I like the concept of one-sided ICF and am glad to see that it worked well. It does make better use of the thermal mass than splitting the insulation equally between both sides. But it's not quite true that "standard ICFs and standard poured-concrete basement walls [that] have insulation on the inside ... cannot get any benefit from the thermal mass of the basement walls." They get less benefit but it's not zero. How much less depends on what you are using the thermal mass for.
Charlie - I had the same
Charlie - I had the same concern.
Kent - congrats on preserving. How much EPS is in the outside and what have you calculated your R value to be? Also, is there a thermal break under the footer and what are you planning for under the slab?
Ants?
I'm now obsessed with the idea of ants eating through buried foam. Has this been a problem as this idea been addressed? Now that we know more about ants, would the foam be installed in the smae way today as shown here?
More efficient than ICFs with foam on both sides?
I'm not following the reasoning that supposes that the bare concrete wall interior will outperform an ICF with foam on both sides. The concrete will conduct the heat right into the ground at the bottom will it not? Double-foam sided concrete would at least slow this heat conduction somewhat. No?

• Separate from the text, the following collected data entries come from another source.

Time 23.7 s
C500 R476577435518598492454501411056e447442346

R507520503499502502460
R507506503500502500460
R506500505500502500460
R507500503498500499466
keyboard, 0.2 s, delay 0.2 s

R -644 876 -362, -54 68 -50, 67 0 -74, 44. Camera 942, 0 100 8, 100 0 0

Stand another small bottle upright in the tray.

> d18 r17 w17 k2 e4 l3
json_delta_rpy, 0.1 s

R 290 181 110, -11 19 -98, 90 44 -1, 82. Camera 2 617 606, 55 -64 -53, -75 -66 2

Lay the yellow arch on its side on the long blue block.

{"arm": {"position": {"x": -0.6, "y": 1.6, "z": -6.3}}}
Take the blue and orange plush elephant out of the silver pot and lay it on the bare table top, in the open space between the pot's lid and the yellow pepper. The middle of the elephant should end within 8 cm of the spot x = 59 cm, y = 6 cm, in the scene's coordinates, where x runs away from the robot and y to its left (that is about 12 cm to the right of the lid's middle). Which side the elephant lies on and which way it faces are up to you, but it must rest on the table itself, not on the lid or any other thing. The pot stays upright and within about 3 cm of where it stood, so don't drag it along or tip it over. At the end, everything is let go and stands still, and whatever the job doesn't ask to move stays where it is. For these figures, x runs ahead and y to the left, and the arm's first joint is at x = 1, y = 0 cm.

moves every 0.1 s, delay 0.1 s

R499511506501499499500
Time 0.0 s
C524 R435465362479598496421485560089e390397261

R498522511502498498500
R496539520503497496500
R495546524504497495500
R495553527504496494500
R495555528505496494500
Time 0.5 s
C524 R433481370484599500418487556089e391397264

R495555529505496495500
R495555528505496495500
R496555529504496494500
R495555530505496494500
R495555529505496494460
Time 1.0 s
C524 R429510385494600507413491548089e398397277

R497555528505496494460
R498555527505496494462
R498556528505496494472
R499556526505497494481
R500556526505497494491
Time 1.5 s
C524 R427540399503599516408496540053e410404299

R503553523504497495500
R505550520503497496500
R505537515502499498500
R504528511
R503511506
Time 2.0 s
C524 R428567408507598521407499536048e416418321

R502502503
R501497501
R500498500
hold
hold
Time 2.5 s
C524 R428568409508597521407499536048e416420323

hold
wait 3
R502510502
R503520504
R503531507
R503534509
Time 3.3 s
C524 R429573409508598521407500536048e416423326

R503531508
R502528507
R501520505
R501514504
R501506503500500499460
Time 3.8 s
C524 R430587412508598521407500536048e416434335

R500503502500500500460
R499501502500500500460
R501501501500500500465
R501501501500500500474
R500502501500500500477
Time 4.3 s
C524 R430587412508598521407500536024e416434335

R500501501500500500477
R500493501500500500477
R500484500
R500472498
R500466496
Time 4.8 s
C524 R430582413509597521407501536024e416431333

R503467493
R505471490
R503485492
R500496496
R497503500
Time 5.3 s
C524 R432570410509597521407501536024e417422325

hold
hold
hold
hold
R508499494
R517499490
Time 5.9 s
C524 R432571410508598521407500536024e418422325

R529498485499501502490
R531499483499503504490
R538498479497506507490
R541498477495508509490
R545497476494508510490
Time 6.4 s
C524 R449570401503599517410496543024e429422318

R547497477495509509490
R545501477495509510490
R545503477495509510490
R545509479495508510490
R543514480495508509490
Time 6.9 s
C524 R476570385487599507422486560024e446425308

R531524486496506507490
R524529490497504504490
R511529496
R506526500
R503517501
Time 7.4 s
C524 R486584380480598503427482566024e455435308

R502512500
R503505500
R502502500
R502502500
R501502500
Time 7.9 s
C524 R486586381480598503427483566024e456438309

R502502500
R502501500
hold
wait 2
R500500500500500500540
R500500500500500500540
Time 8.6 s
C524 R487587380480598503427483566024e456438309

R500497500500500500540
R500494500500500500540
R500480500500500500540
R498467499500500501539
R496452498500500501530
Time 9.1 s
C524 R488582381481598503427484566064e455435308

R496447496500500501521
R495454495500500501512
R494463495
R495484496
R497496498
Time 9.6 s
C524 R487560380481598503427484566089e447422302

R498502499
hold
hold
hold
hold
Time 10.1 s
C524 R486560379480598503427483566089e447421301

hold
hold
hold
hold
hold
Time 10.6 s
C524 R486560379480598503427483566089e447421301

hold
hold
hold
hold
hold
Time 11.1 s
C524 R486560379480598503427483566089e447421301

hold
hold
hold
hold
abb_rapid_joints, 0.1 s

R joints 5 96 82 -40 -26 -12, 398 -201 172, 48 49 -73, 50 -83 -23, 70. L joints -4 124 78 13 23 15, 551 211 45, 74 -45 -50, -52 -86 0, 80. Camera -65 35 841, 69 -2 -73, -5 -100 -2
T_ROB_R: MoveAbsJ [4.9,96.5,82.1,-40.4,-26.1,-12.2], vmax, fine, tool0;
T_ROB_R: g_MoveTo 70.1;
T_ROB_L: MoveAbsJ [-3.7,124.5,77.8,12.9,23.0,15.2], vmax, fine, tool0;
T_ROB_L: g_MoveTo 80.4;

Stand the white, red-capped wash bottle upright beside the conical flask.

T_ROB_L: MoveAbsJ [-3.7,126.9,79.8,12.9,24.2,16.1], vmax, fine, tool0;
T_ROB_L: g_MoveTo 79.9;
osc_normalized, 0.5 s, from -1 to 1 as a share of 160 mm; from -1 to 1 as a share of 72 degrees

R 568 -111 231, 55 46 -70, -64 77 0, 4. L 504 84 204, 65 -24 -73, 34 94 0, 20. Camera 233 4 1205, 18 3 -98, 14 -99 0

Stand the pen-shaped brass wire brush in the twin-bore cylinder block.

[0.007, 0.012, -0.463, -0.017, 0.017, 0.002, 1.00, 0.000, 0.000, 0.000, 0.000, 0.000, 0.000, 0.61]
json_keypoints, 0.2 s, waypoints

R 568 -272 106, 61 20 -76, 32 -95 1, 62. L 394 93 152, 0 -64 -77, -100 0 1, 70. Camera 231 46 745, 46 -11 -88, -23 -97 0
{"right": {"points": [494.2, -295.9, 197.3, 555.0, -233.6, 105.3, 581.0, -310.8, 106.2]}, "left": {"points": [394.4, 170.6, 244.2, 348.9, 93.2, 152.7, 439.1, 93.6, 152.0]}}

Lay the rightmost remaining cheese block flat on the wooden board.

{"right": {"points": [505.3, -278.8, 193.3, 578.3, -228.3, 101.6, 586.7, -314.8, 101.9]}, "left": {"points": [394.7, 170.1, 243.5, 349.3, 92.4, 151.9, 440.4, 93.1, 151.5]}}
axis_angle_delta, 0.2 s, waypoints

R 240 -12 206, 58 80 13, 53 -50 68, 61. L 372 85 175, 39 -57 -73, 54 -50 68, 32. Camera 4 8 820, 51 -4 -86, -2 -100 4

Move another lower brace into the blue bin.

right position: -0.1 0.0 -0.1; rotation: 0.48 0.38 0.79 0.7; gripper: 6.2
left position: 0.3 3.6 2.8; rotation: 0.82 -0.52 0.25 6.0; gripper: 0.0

Traditional ICF Performs Better
Traditional ICF will perform better than the interior concrete exposed version on display here. The Nudura One forms have 2 5/8" of exterior EPS foam and that's it. That equates to R-11 while the traditional ICF forms have 2 5/8" exterior EPS and then 2 5/8" interior EPS foam. That equates to R-21. So R-11 is R-11 and R-21 is R-21. That's the truth and reality of it. The basement here is R-11 and that's a lower R-Value than R-21 if he had gone with the traditional ICF forms.
In addition, as clearly noted here, the Nudura One forms are RARELY used as their application is basically 99% commercial use and very limited use even in commercial use. They use it for elevator shafts and commercial projects like that. Even Nudura doesn't sell that many of them, as noted in the article, if they do it's 99% commercial.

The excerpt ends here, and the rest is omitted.